3 less obvious benefits of reducing carbon

Ben Hellawell, from an ICE Carbon Champion project team, explains some of the advantages of lowering carbon emissions in infrastructure that might not be the first ones that come to mind. 

Talent will line up to work for your carbon-focussed organisation. Image credit: Shutterstock
Talent will line up to work for your carbon-focussed organisation. Image credit: Shutterstock
  • Updated: 05 October, 2021
  • Author: Ben Hellawell , senior project engineer at Transport for London (TfL)

From the list below, if I asked you to pick the benefits that reducing ‘carbon’ (a word used as shorthand for the global warming potential of all key greenhouse gases) has in the design, delivery, use and maintenance of our infrastructure, which would you pick?

  • Reducing greenhouse gas emissions.
  • Reducing costs.
  • Helping keep average temperatures less than two degrees above pre-industrial levels.
  • Driving innovation.
  • Helping meet mayoral targets and national law around net zero carbon.
  • Reducing waste.
  • Showing client leadership in response to the climate crisis.
  • Motivating people, attracting talent and developing new skills.

Some are clear and obvious. Carbon emissions increase the heat trapped by the earth’s atmosphere, increasing average temperatures and sea levels, as well as increasing the frequency and severity of extreme weather events.

Reducing emissions will improve the current trajectory for carbon in the atmosphere. The ultimate extent of the temperature rise will be proportionate to the impact on everything from geopolitics and the global economy to extreme weather and biodiversity.

Some benefits from reducing carbon are less obvious though. I’m now going to explore a few items from the list above that you might not have picked.



1. Reducing costs

In 2013, the Infrastructure Carbon Review was published, which showed that reducing carbon reduces the cost of infrastructure.

This can initially be puzzling, as being green is often assumed to rely on unproven, nascent or expensive methods and technology.

But energy and material usage are analogous to carbon, and reducing them provides savings in the construction and utilisation of infrastructure. It can also provide savings in the design phase that more than offset the cost of carbon modelling and management, as there is less to design.

The standard relationship between carbon and cost – focus initially on areas where reducing carbon reduces cost! 

The Colindale Station Redevelopment project is the most recent Transport for London (TfL) project to demonstrate that reducing carbon reduces cost, and its efforts have been recognised by ICE’s Carbon Champion initiative.

A relentless focus on building less and reducing waste has led to a 27% reduction in building volume and 48% reduction in back of house floor space (compared to the baseline), while still meeting the requirements.

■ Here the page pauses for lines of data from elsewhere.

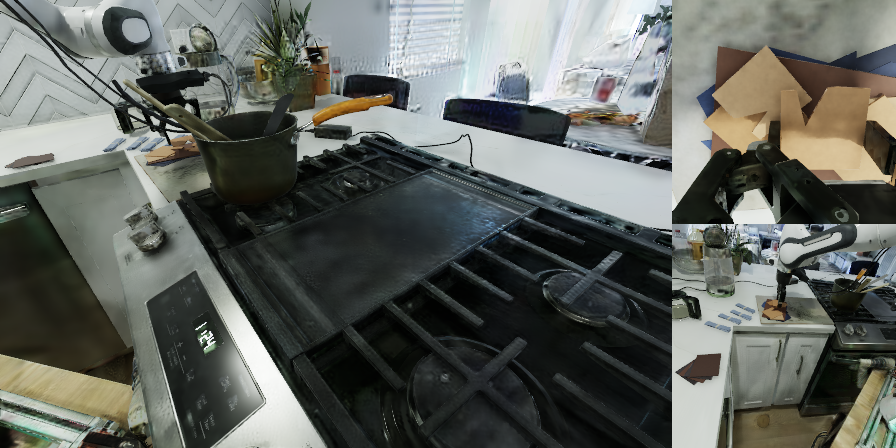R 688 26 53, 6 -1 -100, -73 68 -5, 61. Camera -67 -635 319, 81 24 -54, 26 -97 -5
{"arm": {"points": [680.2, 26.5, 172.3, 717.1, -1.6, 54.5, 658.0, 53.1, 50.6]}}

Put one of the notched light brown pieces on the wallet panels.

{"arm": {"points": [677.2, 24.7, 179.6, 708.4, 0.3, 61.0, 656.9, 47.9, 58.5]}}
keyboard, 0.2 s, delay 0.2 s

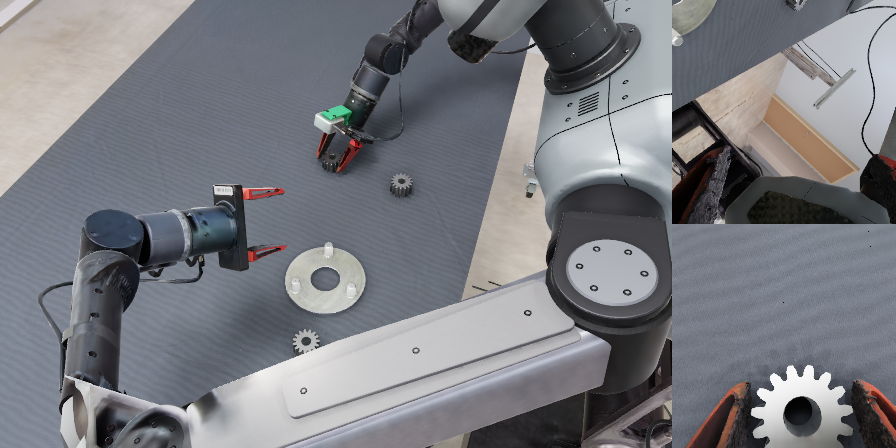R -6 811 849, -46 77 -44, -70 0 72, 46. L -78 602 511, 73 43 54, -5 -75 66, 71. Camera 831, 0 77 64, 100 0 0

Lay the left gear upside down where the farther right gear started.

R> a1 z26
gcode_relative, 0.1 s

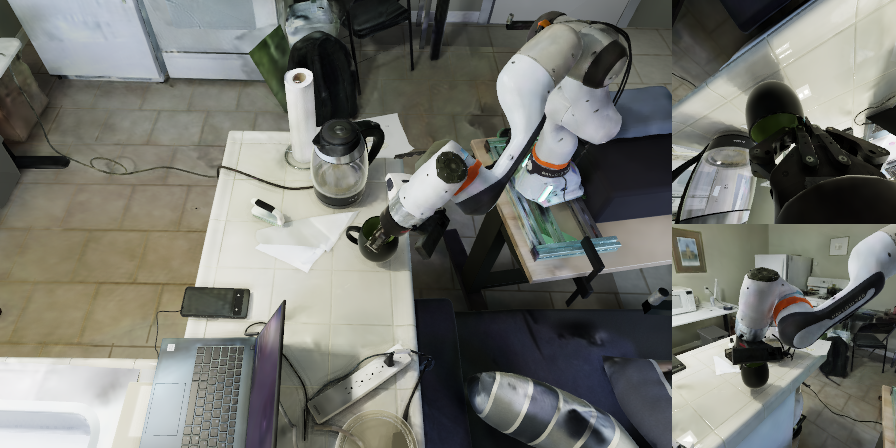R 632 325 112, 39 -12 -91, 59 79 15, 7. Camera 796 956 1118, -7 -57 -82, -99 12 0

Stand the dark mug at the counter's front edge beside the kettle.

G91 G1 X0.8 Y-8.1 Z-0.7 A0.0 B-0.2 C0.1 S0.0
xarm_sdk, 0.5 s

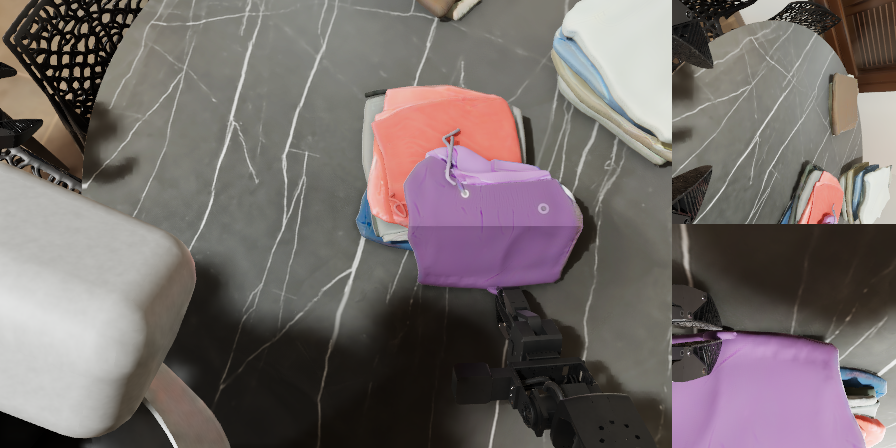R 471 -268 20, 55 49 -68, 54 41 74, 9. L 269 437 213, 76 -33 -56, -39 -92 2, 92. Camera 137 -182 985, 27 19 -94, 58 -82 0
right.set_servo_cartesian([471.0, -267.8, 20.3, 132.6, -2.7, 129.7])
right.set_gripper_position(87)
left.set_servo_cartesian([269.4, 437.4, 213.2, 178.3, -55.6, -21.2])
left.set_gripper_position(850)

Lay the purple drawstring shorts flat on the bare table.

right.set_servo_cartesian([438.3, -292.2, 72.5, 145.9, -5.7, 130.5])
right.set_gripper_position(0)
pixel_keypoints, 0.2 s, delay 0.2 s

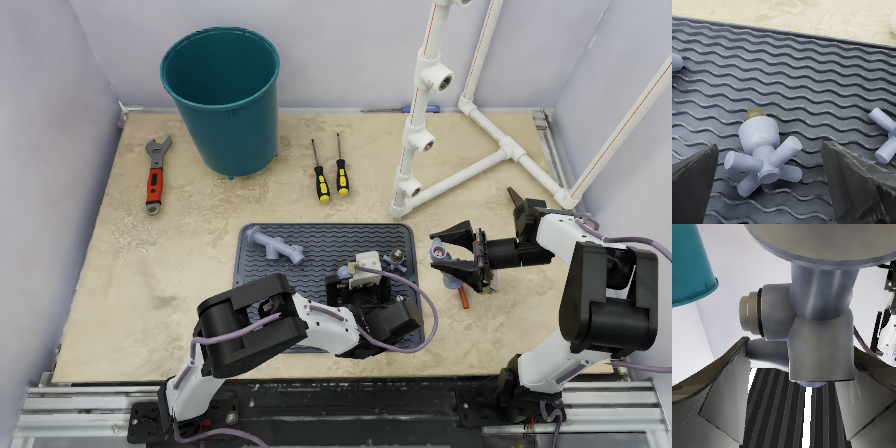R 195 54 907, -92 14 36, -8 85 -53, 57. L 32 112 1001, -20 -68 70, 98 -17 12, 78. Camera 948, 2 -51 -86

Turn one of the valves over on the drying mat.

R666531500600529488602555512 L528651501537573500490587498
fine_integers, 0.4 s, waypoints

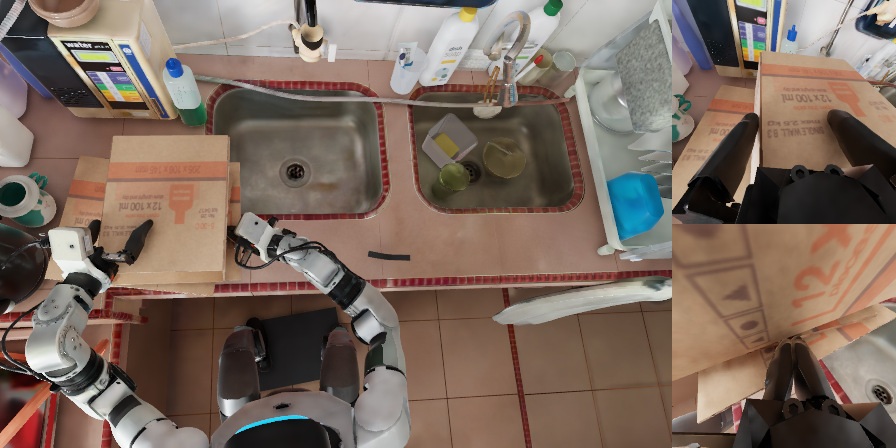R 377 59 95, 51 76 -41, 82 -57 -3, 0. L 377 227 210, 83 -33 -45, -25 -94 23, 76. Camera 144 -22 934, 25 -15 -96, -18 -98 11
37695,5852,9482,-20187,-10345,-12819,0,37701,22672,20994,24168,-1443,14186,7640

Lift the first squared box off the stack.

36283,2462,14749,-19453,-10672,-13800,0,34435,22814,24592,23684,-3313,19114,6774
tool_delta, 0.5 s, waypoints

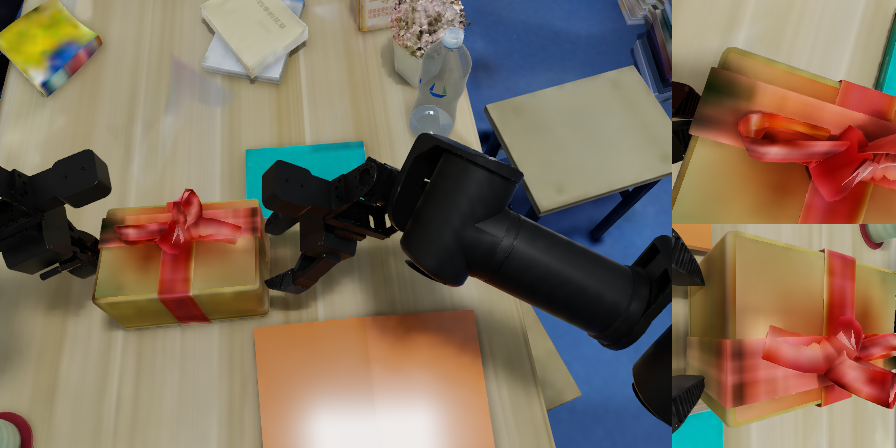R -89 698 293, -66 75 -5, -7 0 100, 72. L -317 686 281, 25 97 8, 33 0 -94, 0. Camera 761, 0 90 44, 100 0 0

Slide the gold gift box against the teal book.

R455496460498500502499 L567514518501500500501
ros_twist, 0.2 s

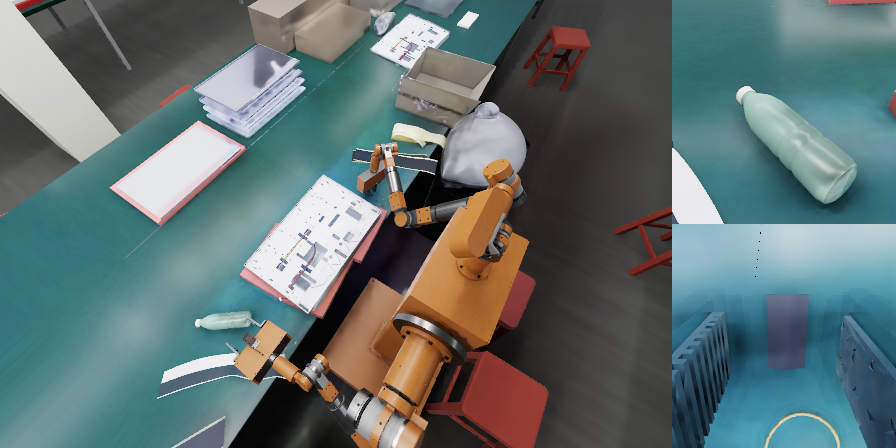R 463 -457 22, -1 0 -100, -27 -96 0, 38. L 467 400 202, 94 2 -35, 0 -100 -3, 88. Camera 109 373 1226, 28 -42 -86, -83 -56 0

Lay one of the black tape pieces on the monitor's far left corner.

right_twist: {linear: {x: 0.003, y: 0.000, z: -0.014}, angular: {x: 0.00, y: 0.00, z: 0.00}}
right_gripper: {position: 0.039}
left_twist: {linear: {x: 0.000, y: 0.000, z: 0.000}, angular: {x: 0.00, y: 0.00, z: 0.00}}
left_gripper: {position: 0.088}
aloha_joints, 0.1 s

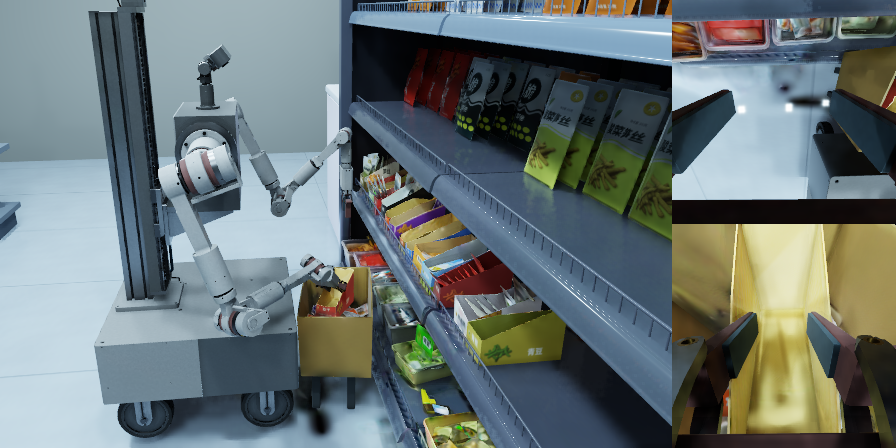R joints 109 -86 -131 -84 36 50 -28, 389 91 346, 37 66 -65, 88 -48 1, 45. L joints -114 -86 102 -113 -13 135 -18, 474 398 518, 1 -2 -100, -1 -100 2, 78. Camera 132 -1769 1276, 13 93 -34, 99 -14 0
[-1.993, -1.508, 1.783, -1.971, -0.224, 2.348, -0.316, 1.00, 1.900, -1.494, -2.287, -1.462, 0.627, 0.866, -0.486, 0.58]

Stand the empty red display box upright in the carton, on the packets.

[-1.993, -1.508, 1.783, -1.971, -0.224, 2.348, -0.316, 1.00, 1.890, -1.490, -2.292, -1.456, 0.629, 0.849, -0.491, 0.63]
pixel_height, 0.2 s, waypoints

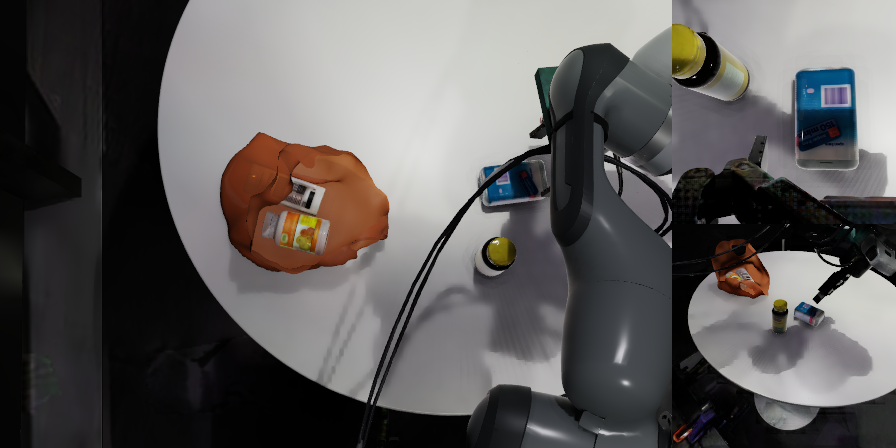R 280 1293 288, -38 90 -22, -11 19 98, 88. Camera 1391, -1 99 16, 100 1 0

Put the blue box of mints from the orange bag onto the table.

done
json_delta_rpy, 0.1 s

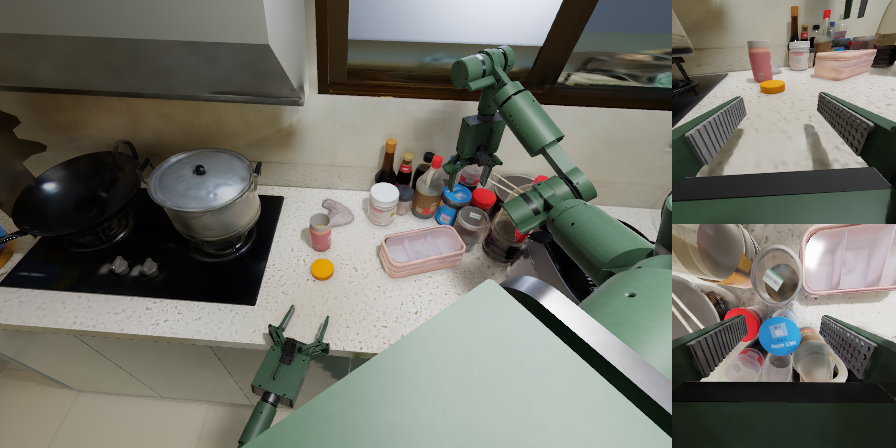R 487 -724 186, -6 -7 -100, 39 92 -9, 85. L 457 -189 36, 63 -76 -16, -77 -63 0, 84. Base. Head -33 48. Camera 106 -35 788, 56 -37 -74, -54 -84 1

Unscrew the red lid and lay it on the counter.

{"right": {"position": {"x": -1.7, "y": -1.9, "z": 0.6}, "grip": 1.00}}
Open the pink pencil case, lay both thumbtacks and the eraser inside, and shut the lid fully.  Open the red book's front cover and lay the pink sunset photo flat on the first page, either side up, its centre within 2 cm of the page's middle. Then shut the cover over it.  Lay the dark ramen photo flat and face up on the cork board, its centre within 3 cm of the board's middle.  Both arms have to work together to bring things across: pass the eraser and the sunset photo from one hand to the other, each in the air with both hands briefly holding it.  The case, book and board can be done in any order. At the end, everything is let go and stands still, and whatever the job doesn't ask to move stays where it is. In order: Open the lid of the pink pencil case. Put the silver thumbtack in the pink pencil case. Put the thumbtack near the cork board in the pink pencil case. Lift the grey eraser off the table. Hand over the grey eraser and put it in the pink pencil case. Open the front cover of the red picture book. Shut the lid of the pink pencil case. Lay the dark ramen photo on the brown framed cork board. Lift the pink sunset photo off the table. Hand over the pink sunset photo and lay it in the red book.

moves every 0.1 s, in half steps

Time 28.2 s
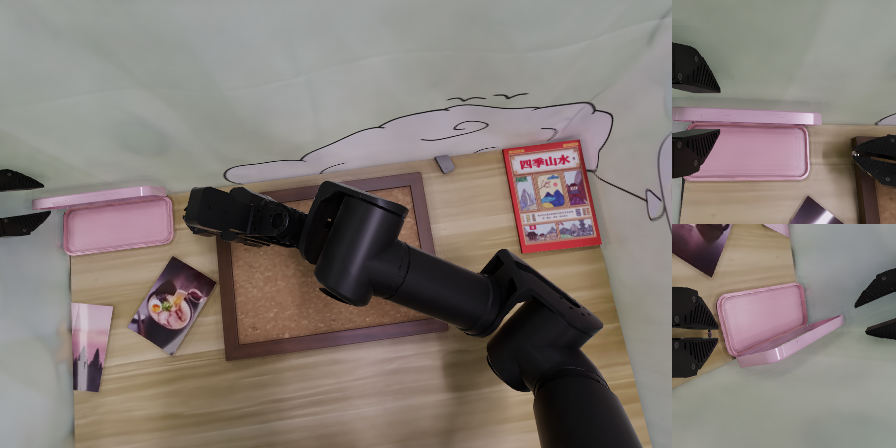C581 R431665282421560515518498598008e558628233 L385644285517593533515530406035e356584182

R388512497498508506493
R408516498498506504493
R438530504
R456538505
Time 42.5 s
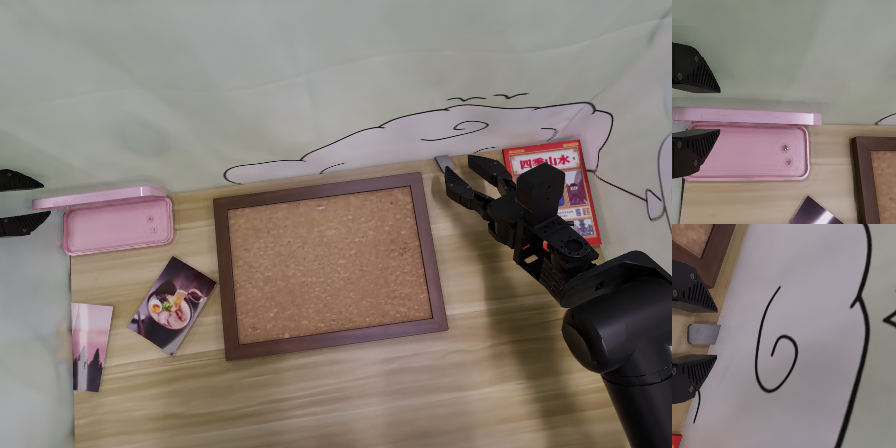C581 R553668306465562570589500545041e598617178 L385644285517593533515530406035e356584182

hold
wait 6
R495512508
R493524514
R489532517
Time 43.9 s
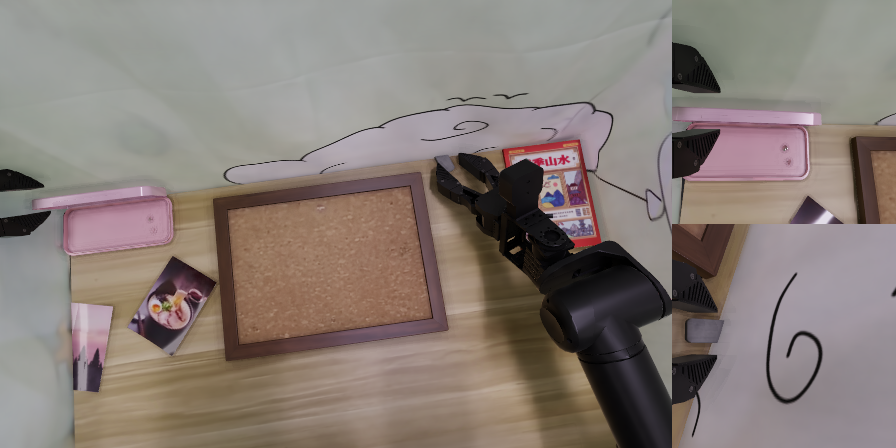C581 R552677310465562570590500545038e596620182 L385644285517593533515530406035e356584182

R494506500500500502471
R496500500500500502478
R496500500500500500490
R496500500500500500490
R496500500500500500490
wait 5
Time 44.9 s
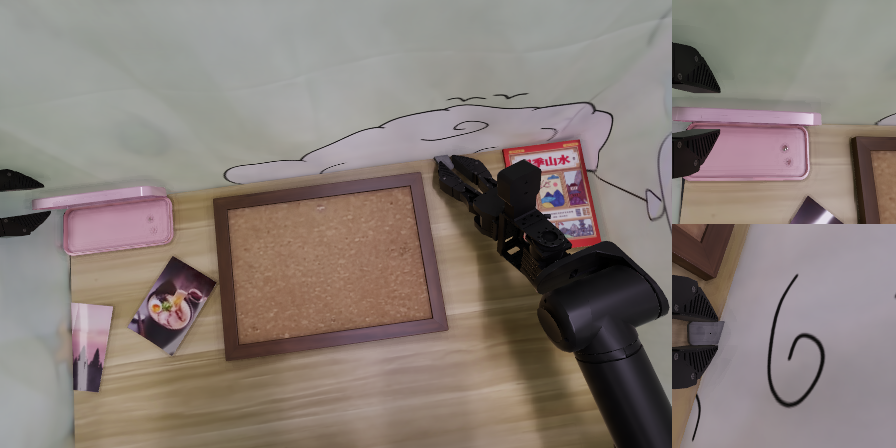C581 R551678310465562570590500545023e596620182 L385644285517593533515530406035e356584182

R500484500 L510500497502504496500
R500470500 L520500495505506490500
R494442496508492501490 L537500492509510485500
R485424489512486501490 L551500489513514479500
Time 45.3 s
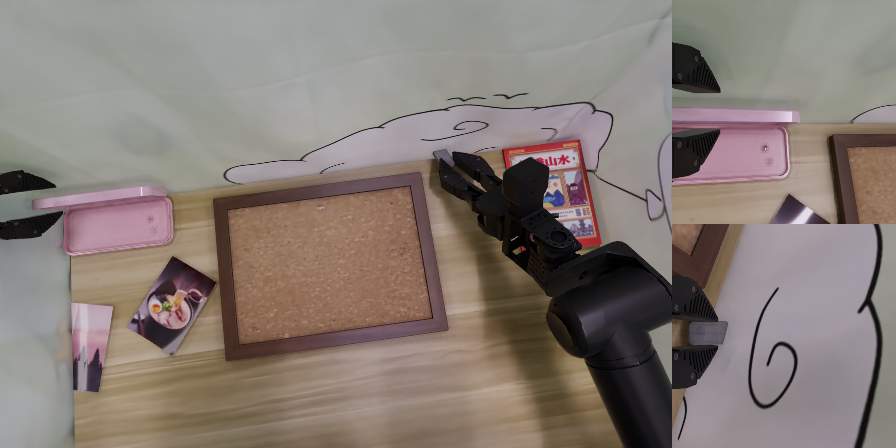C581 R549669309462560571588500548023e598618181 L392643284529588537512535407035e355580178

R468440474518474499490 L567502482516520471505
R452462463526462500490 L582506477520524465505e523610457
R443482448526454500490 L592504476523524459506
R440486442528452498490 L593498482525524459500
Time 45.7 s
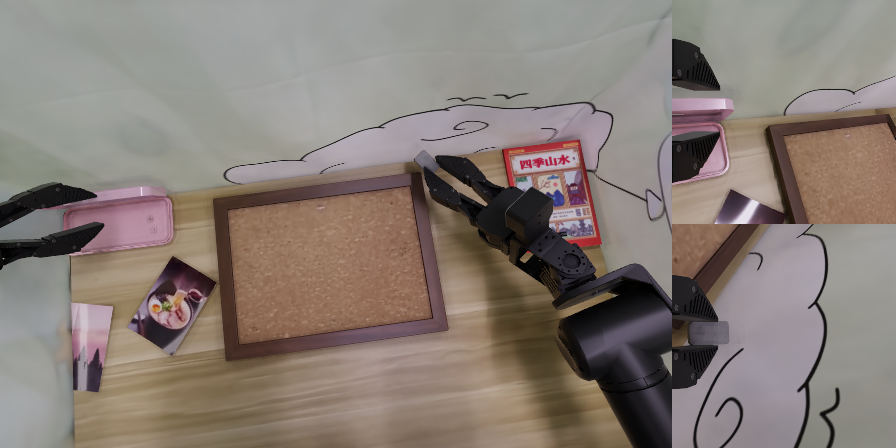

2. The importance of the client in reducing carbon

Another benefit of managing carbon is that it shows leadership.

In March, a 7 years on report was published to the Infrastructure Carbon Review, which summarises the progress as good, but not fast enough.

It concluded that transport as a sector was a laggard and that there was a “reluctance or inertia among most clients and asset owners to drive ambitious carbon reduction. Rather than embracing the pivotal role of a carbon integrator, most of the carbon management responsibilities and leadership are delegated to the supply chain”.

The Colindale Station Redevelopment is an example of where we set clear requirements in the contract, paid for them as we must, held the supplier to account, shared risk with them and ultimately benefited from the work.

As a client organisation, we must recognise that we are the most important, and often weakest, link in the carbon chain.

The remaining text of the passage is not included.